The strongest argument for regarding the issue presented by these cases as a "political question" rests on an asserted "lack of judicially discoverable and manageable standards for resolving it." See Baker v. Carr, 369 U.S. at 217, 82 S. Ct. at 710. That argument is buttressed by the holding in Coleman v. Miller, 307 U.S. 433, 59 S. Ct. 972, 83 L. Ed. 1385 that the question whether the lapse of 13 years between the proposal of an amendment and the favorable action by the Kansas legislature made the ratification ineffective *1302 was a "political question" to be finally determined by Congress.[25]
That holding was based on the absence of any acceptable criteria for making a judicial determination of whether the proposed amendment had lost its vitality through lapse of time. The Court noted that different periods might be reasonable for different proposed amendments and that varying economic or social conditions might support differing conclusions. Such considerations, although entirely acceptable as a predicate for decision by political departments of the government, might be wholly inappropriate as a basis for judicial decision.[26]
Although the issue in these cases is somewhat comparable to the lapse of time issue in Coleman in that the criteria for judicial determination are, perhaps, equally hard to find, the answer does not depend on economic, social or political factors that vary from time to time and might well change during the interval between the proposal and ratification. A question that might be answered in different ways for different amendments must surely be controlled by political standards rather than standards easily characterized as judicially manageable.
It is primarily the character of the standards, not merely the difficulty of their application, that differentiates between those which are political and those which are judicial. The mere fact that a court has little or nothing but the language of the Constitution as a guide to its interpretation does not mean that the task of construction is judicially unmanageable. Consider, for example, the Supreme Court's comments in Dillon v. Gloss on the problem of deciding whether or not a ratification was timely:
It will be seen that this article says nothing about the time within which ratification may be had . . .. Neither the debates in the federal convention which framed the Constitution nor those in the state conventions which ratified it shed any light on the question.
That the Constitution contains no express provision on the subject is not in itself controlling [with regard to *1303 merits]; for with the Constitution, as with a statute or other written instrument, what is reasonably implied is as much a part of it as what is expressed.
256 U.S. at 371, 41 S. Ct. at 511 (footnote omitted).

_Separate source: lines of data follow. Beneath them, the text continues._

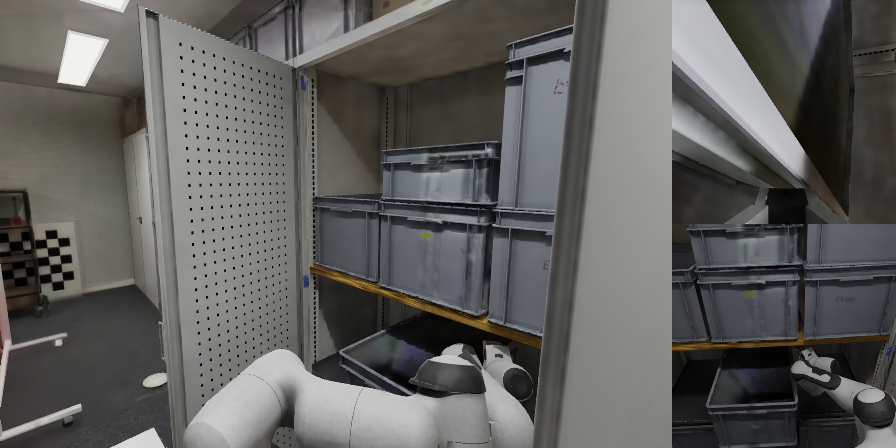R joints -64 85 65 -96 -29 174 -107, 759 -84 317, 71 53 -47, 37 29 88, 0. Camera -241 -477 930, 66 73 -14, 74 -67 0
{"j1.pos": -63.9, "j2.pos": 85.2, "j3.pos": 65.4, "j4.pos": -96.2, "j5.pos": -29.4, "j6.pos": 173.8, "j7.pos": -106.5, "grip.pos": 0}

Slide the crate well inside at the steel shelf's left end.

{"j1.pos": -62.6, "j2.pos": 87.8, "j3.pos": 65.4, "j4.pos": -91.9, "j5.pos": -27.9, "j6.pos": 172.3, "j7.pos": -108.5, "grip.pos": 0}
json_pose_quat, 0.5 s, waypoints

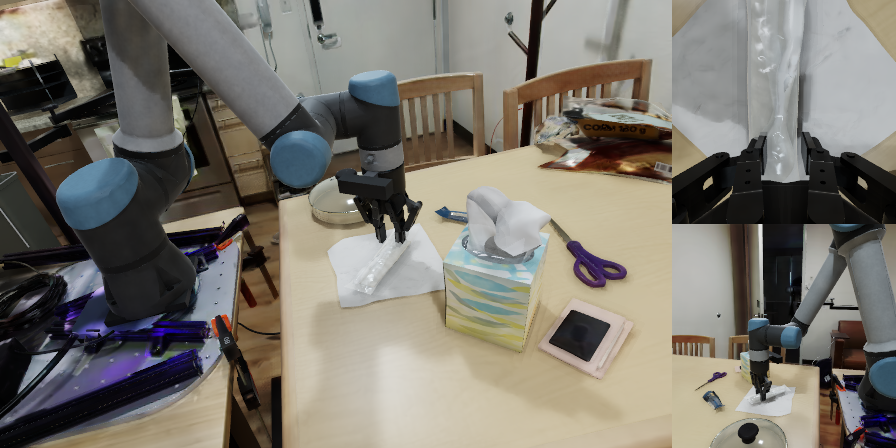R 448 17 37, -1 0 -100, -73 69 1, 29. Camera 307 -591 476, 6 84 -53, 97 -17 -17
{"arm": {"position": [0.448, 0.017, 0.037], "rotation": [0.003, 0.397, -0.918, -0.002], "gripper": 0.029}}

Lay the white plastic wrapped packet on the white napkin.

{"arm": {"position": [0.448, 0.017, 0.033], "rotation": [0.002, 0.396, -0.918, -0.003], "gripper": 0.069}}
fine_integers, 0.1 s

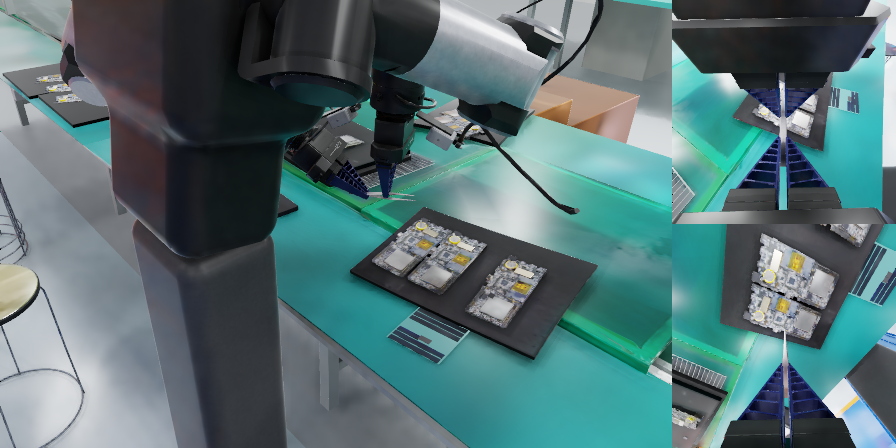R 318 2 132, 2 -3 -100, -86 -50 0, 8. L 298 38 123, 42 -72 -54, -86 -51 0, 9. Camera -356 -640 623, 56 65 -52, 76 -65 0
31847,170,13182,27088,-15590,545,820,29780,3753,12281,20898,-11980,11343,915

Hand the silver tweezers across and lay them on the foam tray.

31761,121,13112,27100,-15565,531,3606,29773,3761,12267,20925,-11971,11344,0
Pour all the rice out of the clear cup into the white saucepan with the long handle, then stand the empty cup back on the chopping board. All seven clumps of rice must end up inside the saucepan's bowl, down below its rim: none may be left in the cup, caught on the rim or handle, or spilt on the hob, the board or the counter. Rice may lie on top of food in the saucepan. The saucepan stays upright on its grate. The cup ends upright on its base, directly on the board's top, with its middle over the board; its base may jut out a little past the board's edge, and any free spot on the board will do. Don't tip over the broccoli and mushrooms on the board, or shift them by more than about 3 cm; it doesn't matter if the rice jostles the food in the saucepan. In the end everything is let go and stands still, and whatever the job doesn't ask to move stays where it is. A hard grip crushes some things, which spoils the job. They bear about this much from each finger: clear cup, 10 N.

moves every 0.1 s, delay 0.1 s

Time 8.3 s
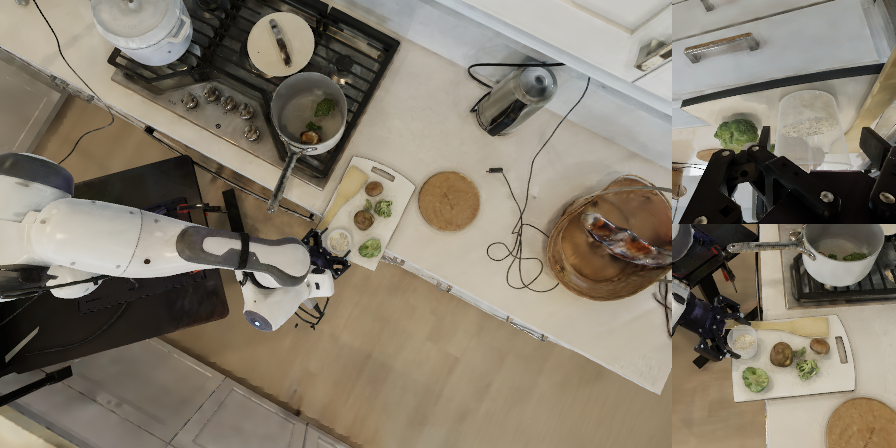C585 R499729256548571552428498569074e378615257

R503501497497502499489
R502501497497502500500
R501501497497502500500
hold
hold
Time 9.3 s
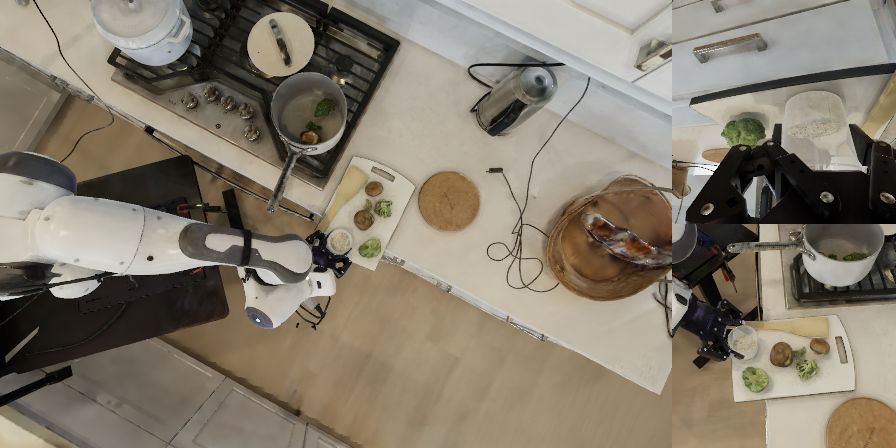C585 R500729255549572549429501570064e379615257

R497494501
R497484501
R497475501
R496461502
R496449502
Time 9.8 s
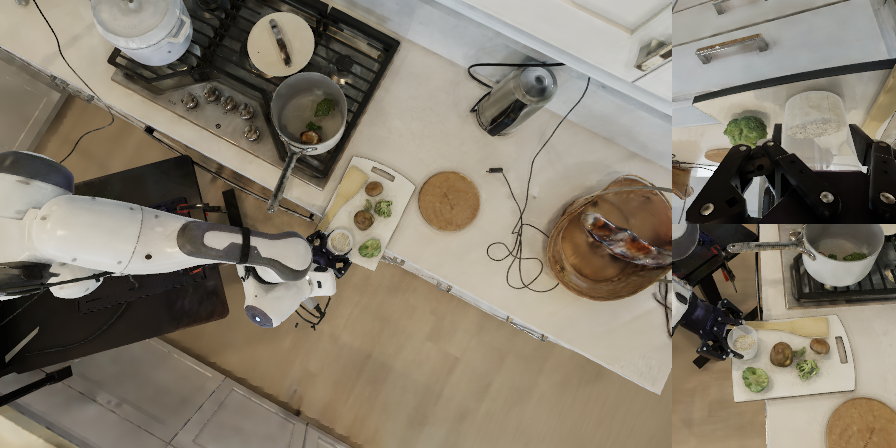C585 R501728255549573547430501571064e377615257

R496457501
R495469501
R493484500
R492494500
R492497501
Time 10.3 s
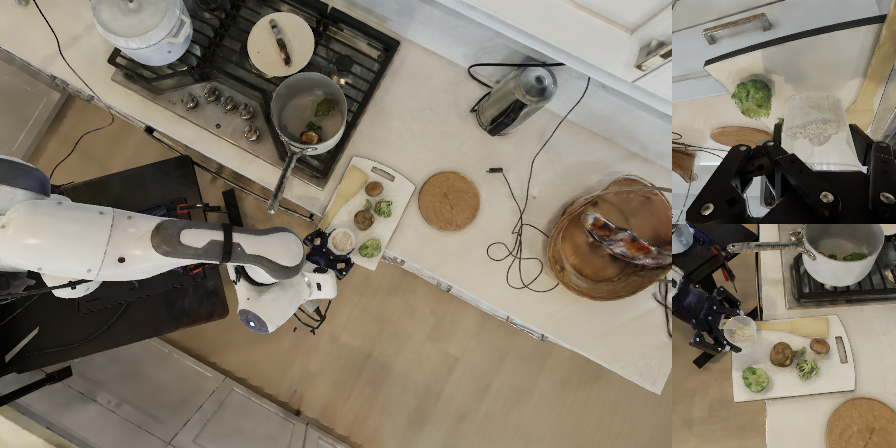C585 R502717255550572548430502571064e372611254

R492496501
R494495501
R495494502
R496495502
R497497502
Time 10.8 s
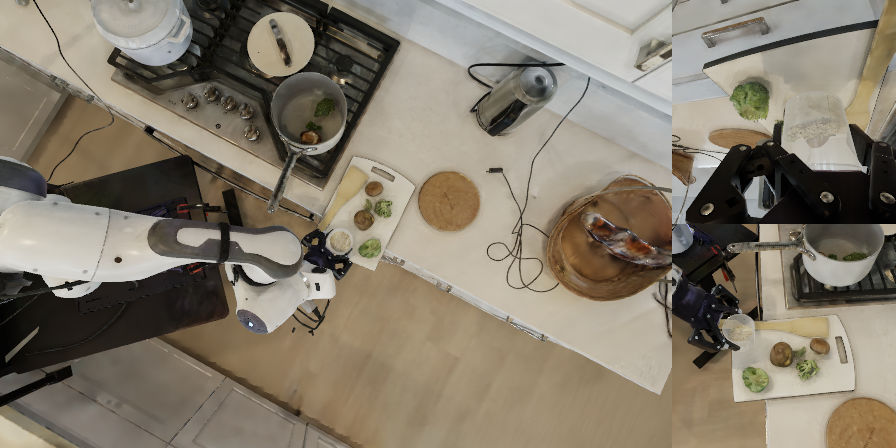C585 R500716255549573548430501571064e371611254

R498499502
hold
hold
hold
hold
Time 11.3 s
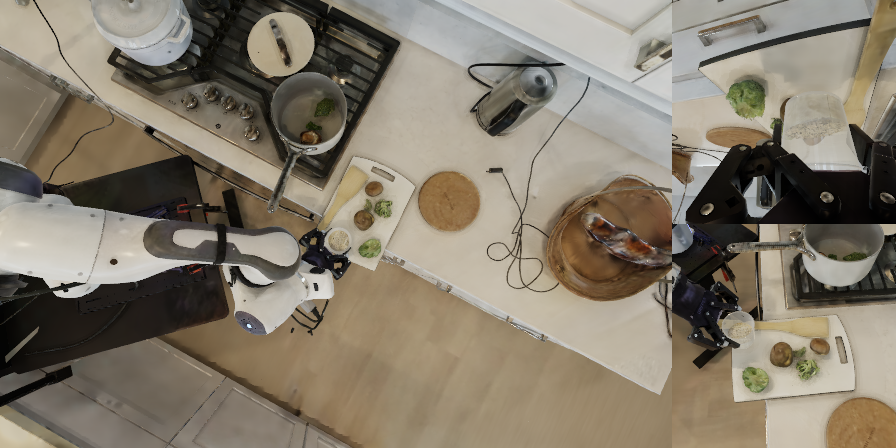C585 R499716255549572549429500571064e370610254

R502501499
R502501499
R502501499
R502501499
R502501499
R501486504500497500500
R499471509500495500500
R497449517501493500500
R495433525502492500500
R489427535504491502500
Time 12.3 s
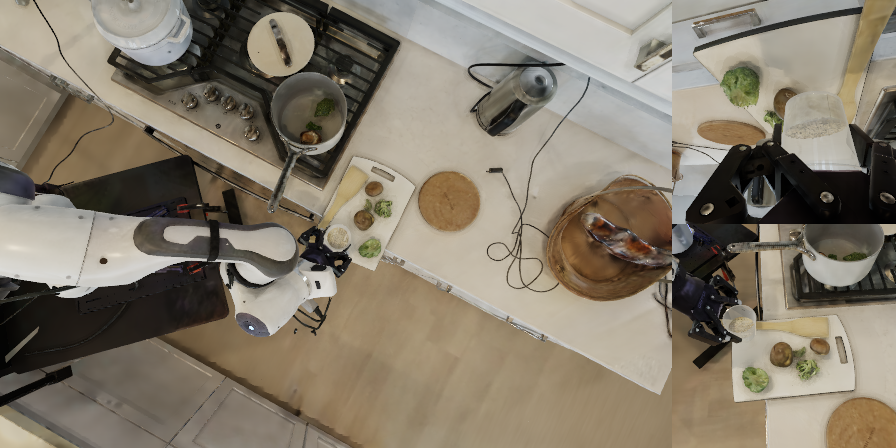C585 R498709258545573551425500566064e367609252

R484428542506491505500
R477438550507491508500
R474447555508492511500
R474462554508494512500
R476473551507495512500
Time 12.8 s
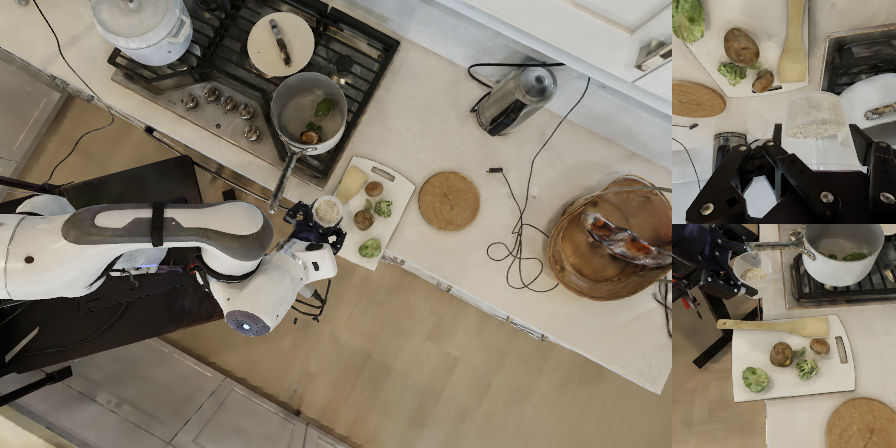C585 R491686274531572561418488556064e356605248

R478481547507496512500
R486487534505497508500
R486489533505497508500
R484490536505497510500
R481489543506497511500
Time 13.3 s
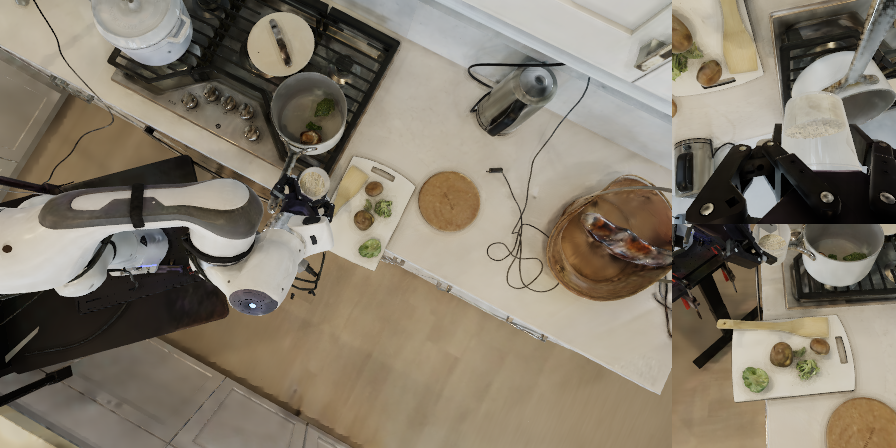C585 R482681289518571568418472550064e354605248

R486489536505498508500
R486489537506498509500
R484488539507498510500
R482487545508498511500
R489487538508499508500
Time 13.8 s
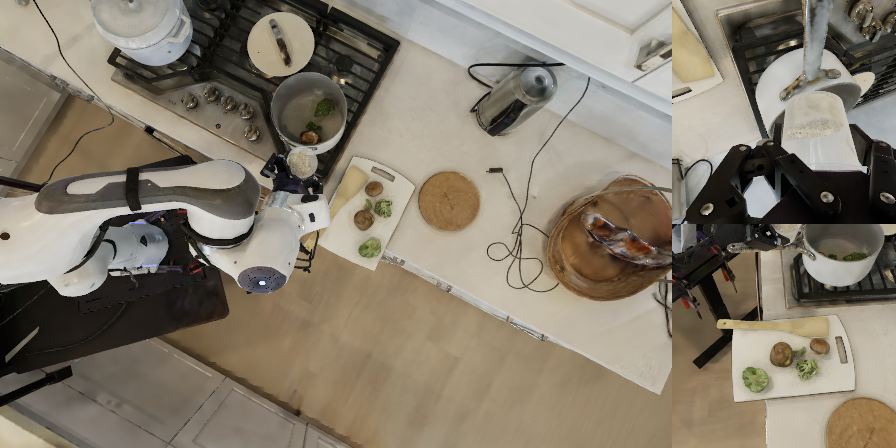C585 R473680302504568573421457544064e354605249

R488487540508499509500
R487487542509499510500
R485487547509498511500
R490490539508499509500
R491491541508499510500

We are persuaded that the word "ratification as used in article V of the federal Constitution must be interpreted with the kind of consistency that is characteristic of judicial, as opposed to political, decision making. We conclude, therefore, that whatever the word "ratification" means as it is used in article V, that meaning must be constant for each amendment that Congress may propose. We turn, then, to the problem of ascertaining the meaning of that term.
The power of a state legislature to ratify an amendment to the federal Constitution is derived from that instrument. By virtue of the supremacy clause in article VI,[27] it is clear that the legislature's ratifying function may not be abridged by a state. Mr. Justice Brandeis, speaking for a unanimous court in Leser v. Garnett, 258 U.S. 130, 42 S. Ct. 217, 66 L. Ed. 505, made this point abundantly clear.
The second contention is that in the Constitutions of several of the 36 states named in the proclamation of the Secretary of State there are provisions which render inoperative the alleged ratifications by their Legislatures. The argument is that by reason of the specific provisions the legislatures were without power to ratify. But the function of a state Legislature in ratifying a proposed amendement to the federal Constitution, like the function of Congress in proposing the amendment, is a federal function derived from the federal Constitution; and it transcends any limitations sought to be imposed by the people of a state. Hawke v. Smith, No. 1, 253 U.S. 221, 40 S. Ct. 495, 64 L. Ed. 871; Hawke v. Smith, No. 2, 253 U.S. 231, 40 S. Ct. 498, 64 L. Ed. 877; National Prohibition Cases, 253 U.S. 350, 386, 40 S. Ct. 486, 588, 64 L. Ed. 946.
258 U.S. at 136-137, 42 S. Ct. at 217.
Quite clearly, therefore, if the federal Constitution specifies that ratification shall be accomplished in a particular way, or by a particular vote of a state legislature or a state convention, no state may superimpose a more stringent requirement on that federal specification. The difficulty presented by the cases before us, however, results from the fact that neither the Constitution itself, nor the record of the deliberations of the constitutional convention which drafted it, contains any unambiguous description or definition of what the state legislature must do in order to perform its federal ratifying function.
History teaches us that the framers of the Constitution were dissatisfied with the extraordinary difficulty of amending the Articles of Confederation.[28] Accordingly, there was extensive discussion and debate about article V of the new Constitution, but it is fair to state that such deliberation was concerned almost exclusively with the procedure for initiating proposed amendments,[29] or with *1304 the number of states which must express their assent to a proposal in order to make it effective.[30] We have found no evidence of any significant discussion about the procedure which a state legislature or state convention should follow in deciding whether or not to ratify a proposal.[31]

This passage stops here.